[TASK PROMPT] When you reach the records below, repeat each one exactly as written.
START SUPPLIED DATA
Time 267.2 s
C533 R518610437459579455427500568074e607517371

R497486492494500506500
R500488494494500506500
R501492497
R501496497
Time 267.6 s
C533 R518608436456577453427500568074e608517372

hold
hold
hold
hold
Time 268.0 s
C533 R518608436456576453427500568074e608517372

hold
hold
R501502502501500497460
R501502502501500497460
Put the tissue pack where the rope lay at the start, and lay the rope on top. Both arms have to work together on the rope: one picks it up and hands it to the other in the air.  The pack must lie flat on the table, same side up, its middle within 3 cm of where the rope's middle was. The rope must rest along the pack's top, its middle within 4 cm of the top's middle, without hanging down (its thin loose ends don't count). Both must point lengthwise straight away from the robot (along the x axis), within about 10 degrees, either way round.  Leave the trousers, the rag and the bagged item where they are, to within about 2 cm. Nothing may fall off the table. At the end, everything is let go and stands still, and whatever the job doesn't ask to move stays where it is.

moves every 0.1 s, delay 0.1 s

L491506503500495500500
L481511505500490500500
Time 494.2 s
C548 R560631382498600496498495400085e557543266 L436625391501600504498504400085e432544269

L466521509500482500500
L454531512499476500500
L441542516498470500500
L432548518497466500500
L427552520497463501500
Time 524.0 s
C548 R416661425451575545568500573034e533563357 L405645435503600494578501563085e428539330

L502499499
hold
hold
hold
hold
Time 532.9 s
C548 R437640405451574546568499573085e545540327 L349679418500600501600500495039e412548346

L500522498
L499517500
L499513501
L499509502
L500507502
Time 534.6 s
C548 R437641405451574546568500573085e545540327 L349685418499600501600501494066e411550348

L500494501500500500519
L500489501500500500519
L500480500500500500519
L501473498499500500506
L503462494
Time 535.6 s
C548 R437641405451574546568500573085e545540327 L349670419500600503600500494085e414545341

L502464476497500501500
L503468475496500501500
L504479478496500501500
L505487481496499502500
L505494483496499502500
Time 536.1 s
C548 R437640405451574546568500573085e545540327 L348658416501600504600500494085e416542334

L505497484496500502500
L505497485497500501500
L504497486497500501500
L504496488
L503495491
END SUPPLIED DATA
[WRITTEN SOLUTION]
Time 267.2 s
C533 R518610437459579455427500568074e607517371

R497486492494500506500
R500488494494500506500
R501492497
R501496497
Time 267.6 s
C533 R518608436456577453427500568074e608517372

hold
hold
hold
hold
Time 268.0 s
C533 R518608436456576453427500568074e608517372

hold
hold
R501502502501500497460
R501502502501500497460
Put the tissue pack where the rope lay at the start, and lay the rope on top. Both arms have to work together on the rope: one picks it up and hands it to the other in the air.  The pack must lie flat on the table, same side up, its middle within 3 cm of where the rope's middle was. The rope must rest along the pack's top, its middle within 4 cm of the top's middle, without hanging down (its thin loose ends don't count). Both must point lengthwise straight away from the robot (along the x axis), within about 10 degrees, either way round.  Leave the trousers, the rag and the bagged item where they are, to within about 2 cm. Nothing may fall off the table. At the end, everything is let go and stands still, and whatever the job doesn't ask to move stays where it is.

moves every 0.1 s, delay 0.1 s

L491506503500495500500
L481511505500490500500
Time 494.2 s
C548 R560631382498600496498495400085e557543266 L436625391501600504498504400085e432544269

L466521509500482500500
L454531512499476500500
L441542516498470500500
L432548518497466500500
L427552520497463501500
Time 524.0 s
C548 R416661425451575545568500573034e533563357 L405645435503600494578501563085e428539330

L502499499
hold
hold
hold
hold
Time 532.9 s
C548 R437640405451574546568499573085e545540327 L349679418500600501600500495039e412548346

L500522498
L499517500
L499513501
L499509502
L500507502
Time 534.6 s
C548 R437641405451574546568500573085e545540327 L349685418499600501600501494066e411550348

L500494501500500500519
L500489501500500500519
L500480500500500500519
L501473498499500500506
L503462494
Time 535.6 s
C548 R437641405451574546568500573085e545540327 L349670419500600503600500494085e414545341

L502464476497500501500
L503468475496500501500
L504479478496500501500
L505487481496499502500
L505494483496499502500
Time 536.1 s
C548 R437640405451574546568500573085e545540327 L348658416501600504600500494085e416542334

L505497484496500502500
L505497485497500501500
L504497486497500501500
L504496488
L503495491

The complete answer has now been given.